Natural Gas Exports Could Boost Economy

Energy independence. Two riveting words have gone from political rhetoric to reality in a very short time thanks to new drilling technologies that are freeing huge amounts of oil and natural gas in the United States.  It has been postulated that because of increased production, net petroleum imports as a share of total U.S. liquid fuels consumed will drop to 36 percent in 2035 compared to 49 percent in 2010. Enhancing the stronger energy independent U.S. position will be the increase in the use of biofuels, renewable energy resources (wind, solar) and proposed fuel economy standards for vehicles from 2017 through 2025.

In the U.S., the Marcellus shale formation (potential to supply U.S. natural gas needs for 20 years) and the Bakken oil fields (potential of 1.2 million barrels of oil per day) will provide much of the impetus behind energy independence. Canada’s abundant oil sands and Mexico’s recent discovery of three huge deep-water oil deposits in the Gulf of Mexico will push North America closer to energy independence over the next two decades.

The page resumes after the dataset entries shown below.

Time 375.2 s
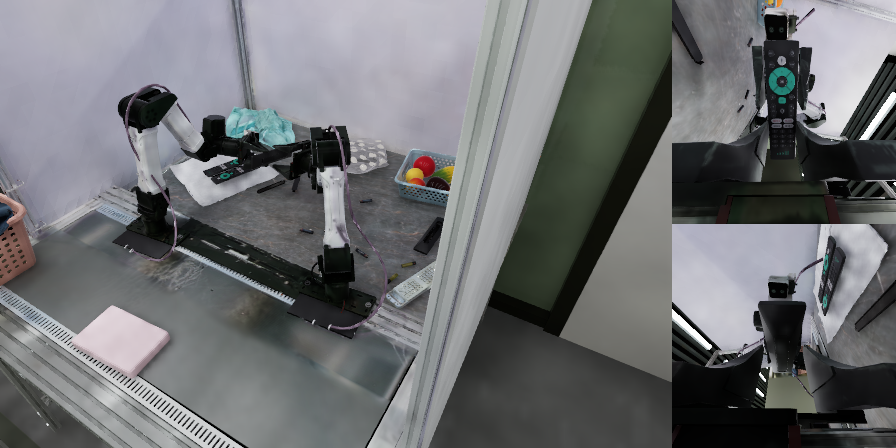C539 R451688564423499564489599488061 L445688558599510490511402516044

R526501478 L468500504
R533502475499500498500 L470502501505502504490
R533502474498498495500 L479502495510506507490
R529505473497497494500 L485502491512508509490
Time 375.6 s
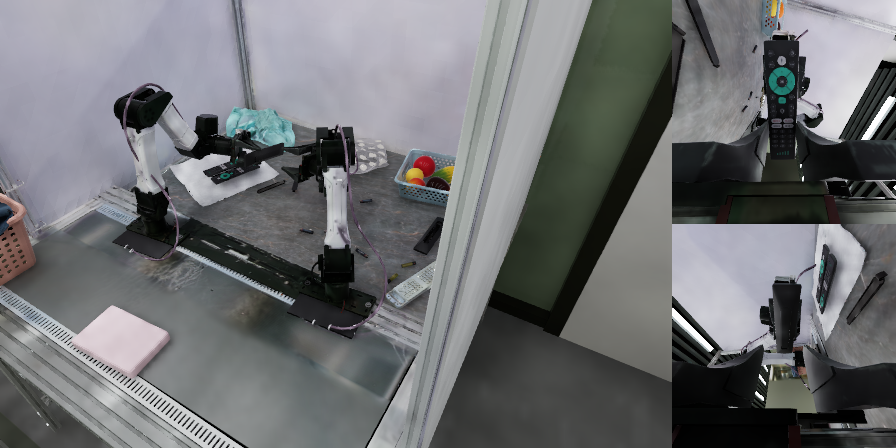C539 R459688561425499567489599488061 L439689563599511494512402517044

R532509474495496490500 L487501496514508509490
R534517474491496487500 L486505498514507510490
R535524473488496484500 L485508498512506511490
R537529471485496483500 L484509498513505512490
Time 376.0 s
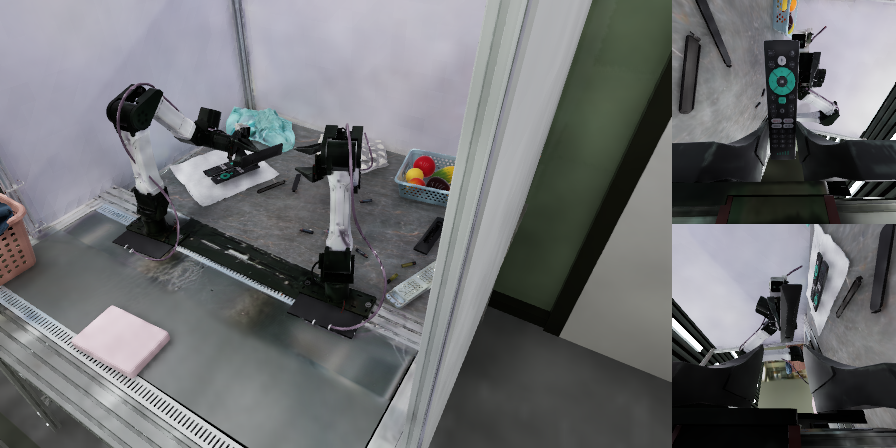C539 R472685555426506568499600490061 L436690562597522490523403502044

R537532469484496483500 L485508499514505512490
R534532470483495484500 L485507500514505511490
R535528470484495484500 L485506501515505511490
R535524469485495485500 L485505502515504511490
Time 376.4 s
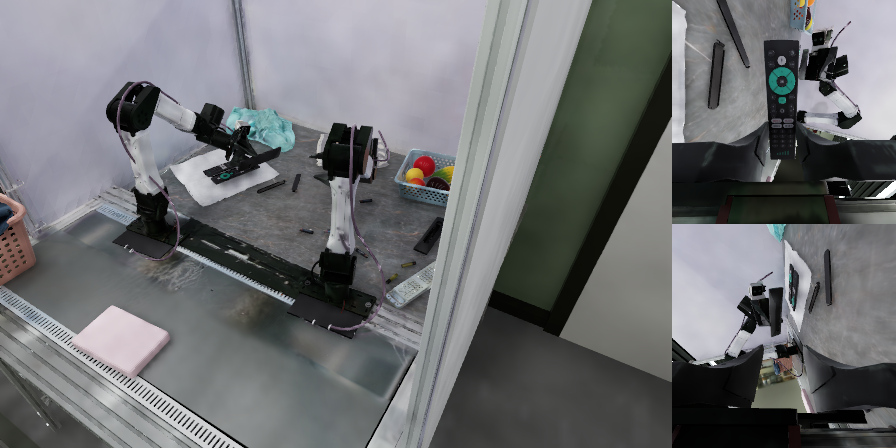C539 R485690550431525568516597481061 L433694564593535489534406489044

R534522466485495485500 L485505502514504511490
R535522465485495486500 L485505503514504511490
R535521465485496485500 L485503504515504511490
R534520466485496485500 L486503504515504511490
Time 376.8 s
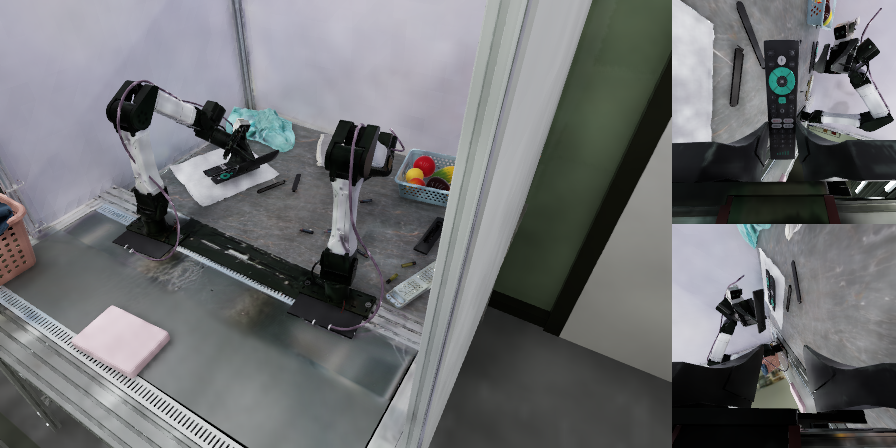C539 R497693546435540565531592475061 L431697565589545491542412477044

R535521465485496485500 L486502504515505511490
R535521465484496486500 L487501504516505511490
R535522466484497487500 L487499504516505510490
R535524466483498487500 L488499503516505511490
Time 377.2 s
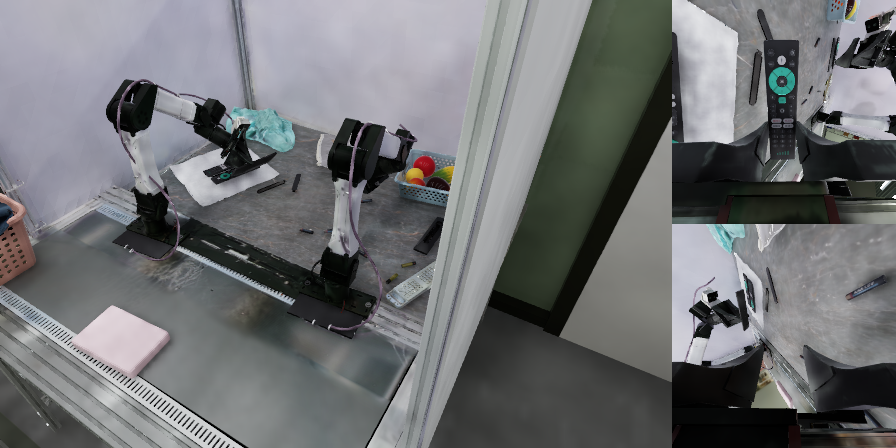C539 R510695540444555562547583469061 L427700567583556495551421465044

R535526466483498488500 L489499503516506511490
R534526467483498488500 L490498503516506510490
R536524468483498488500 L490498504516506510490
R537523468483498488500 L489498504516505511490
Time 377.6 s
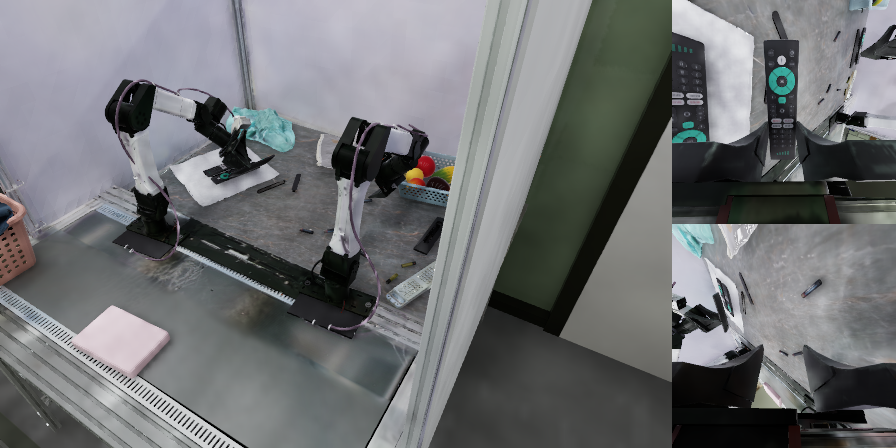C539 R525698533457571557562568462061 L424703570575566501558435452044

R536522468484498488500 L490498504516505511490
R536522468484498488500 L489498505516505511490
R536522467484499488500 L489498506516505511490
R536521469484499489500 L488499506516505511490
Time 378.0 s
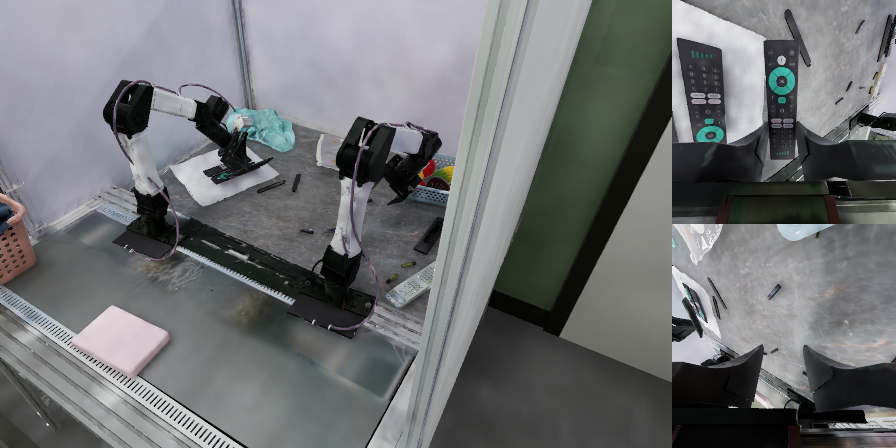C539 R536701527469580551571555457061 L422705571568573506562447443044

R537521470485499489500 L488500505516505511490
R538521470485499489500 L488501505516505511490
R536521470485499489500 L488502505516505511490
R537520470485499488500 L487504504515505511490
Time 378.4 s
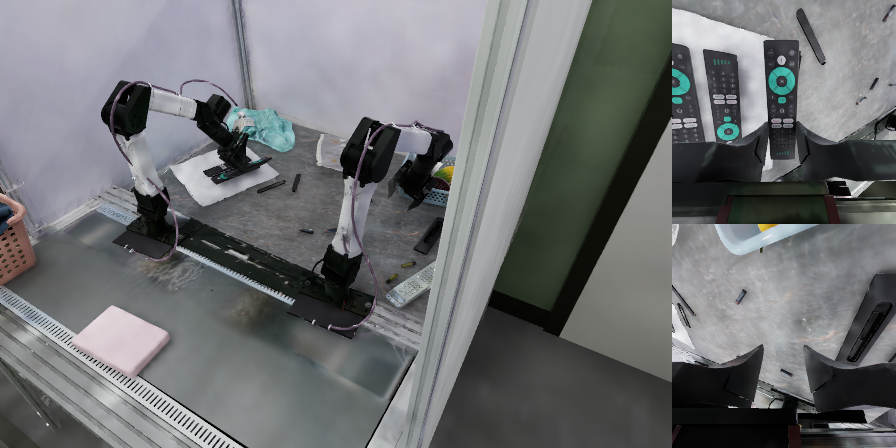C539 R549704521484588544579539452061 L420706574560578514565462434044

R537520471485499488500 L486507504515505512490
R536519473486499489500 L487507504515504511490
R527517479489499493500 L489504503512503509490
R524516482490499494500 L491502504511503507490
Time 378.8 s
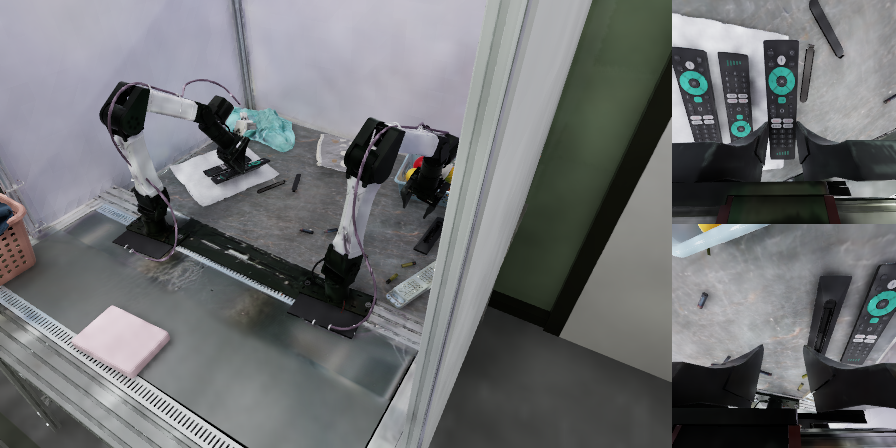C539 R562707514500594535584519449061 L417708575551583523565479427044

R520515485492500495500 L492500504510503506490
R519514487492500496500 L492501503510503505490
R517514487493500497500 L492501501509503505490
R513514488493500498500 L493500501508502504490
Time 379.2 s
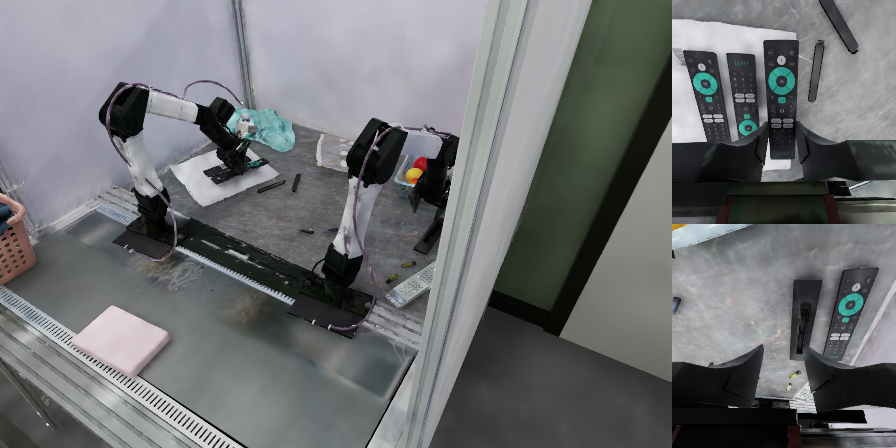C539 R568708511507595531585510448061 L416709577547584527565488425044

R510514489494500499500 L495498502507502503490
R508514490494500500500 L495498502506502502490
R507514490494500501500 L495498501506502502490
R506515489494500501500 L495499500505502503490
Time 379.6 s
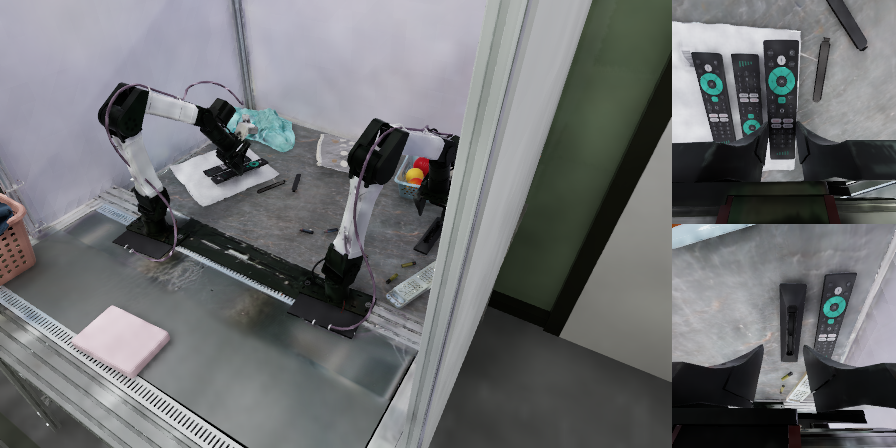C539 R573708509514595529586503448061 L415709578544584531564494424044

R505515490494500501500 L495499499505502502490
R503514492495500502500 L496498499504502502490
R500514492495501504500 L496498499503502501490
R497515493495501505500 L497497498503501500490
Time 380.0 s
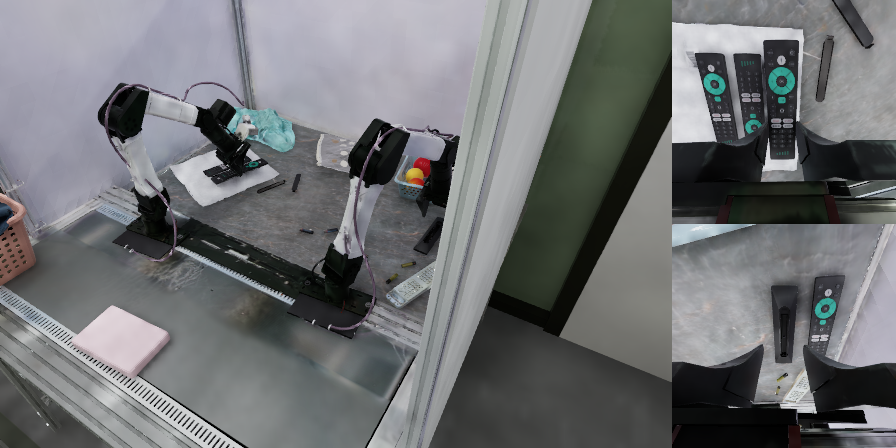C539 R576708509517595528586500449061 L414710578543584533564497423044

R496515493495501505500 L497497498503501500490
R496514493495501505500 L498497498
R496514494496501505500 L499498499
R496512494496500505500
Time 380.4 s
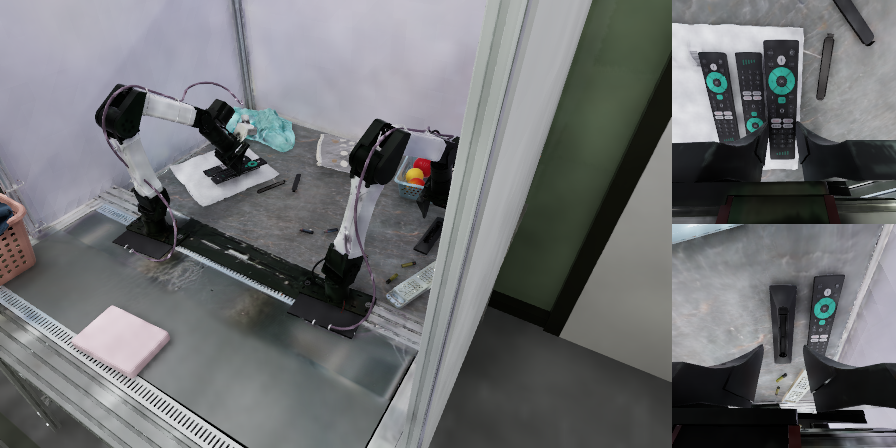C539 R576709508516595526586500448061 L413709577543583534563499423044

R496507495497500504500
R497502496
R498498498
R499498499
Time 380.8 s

Production from shale and other new resources have made natural gas an abundant resource; so much so that U.S. exports of Liquefied Natural Gas (LNG) could bring in annual revenues ranging from $2.6 billion to $32.9 billion and cause the gross domestic product to increase by $4.4 billion to $47 billion in 2020 according to a Department of Energy report.

But natural gas can be a major component in energy independence beyond exports. LNG also can be made into transportation fuels (compressed natural gas, LNG, methanol or gasoline) that can help the U.S. reduce its need for imported oil. The American Gas Association says there is the potential to increase domestic natural gas production during the next 10 years by 11 percent to 34 percent.

The problem is that the U.S. government controls the market. While private industry in the U.S. has the technology, the people and the financial wherewithal to produce large reserves, the government has to step up and provide the permission for drilling in new fields currently restricted by government policy.

In their recently released report “The Promise of Natural Gas,” the AGA states “Our nation’s bullish natural gas supply outlook offers an incredible opportunity to deliver energy value to American homes and businesses, fuel a renaissance in U.S. manufacturing, and provide a cleaner, less expensive option for vehicles, thus reducing our dependence on foreign oil.”